= Khan Jajja =

Khan Jajja is a village in Sialkot Tehsil, Sialkot District, Punjab, Pakistan.

Jajja (जज्ज) Jaja (जज) is a Muslim Jat clan found in Pakistan. Jaji (जजी) clan is also found in Afghanistan.[1]

==Genealogy of Jajja==

H.A. Rose[2] provides us the following genealogy as given by the Mirasi at Pandndwala in the Chiniot Tahsil of the Jhang District : —

Punwar. → Udadip. → Jagdeo.→ Karral.→ Gaidal.→ Sulangi. → Vimian. → Butta.→ Aira.→ Jajja.→ Jaisal.→ Ranu. → Khiva. → Kharral.→ Buddh.→ Gaddan.→ Deore.→ Udrath.→ Sareg.→ Jagsin. → Kaulra. → Vasu. + Visa.

==History==

Jajjah (जज्जाह) (and) Jathol (जथोल ), a tribe of Jats, found in Sialkot.

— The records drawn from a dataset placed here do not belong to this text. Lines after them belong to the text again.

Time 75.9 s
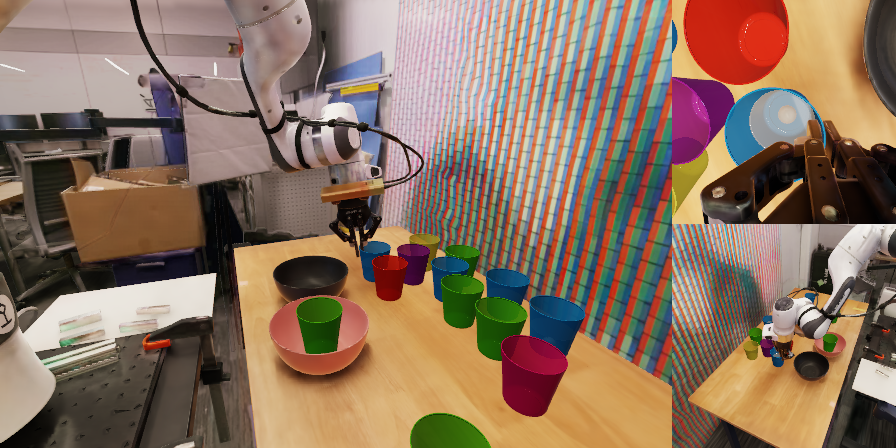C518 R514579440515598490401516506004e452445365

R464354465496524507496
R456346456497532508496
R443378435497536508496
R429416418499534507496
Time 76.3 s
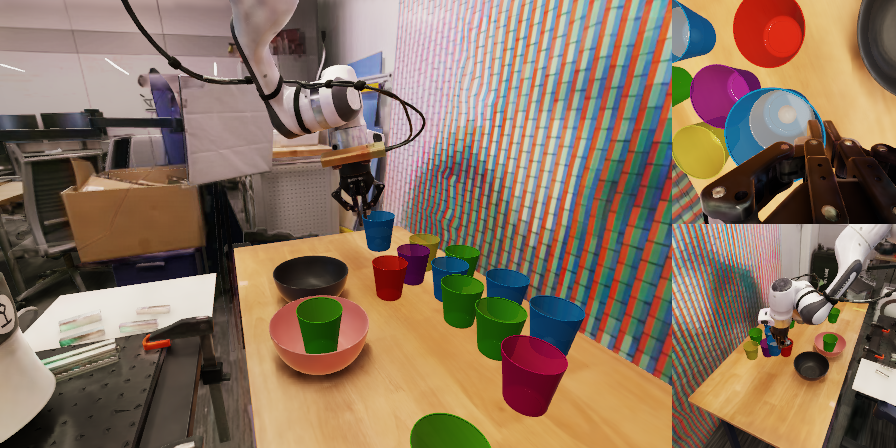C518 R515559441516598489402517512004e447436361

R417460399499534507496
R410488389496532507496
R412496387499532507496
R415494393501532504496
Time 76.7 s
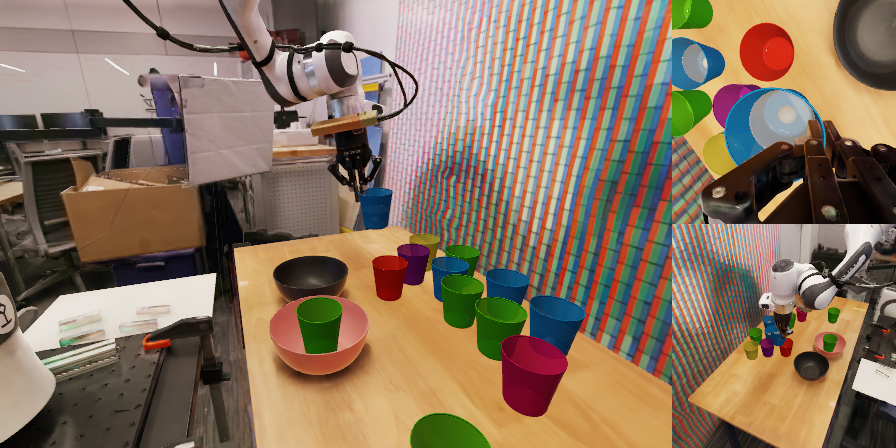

They claim Solar Rajput origin and say that their ancestor, Jam, migrated from Multan. His two sons Jaj and Jathol founded villages in the Pasrur tahsil of Sialkot. Their mirasis are Posla, their Brahmans Badhar and their nais Khokhar by got. According to the Customary Law of Sialkot the Jajjah is distinct from the Jathaul.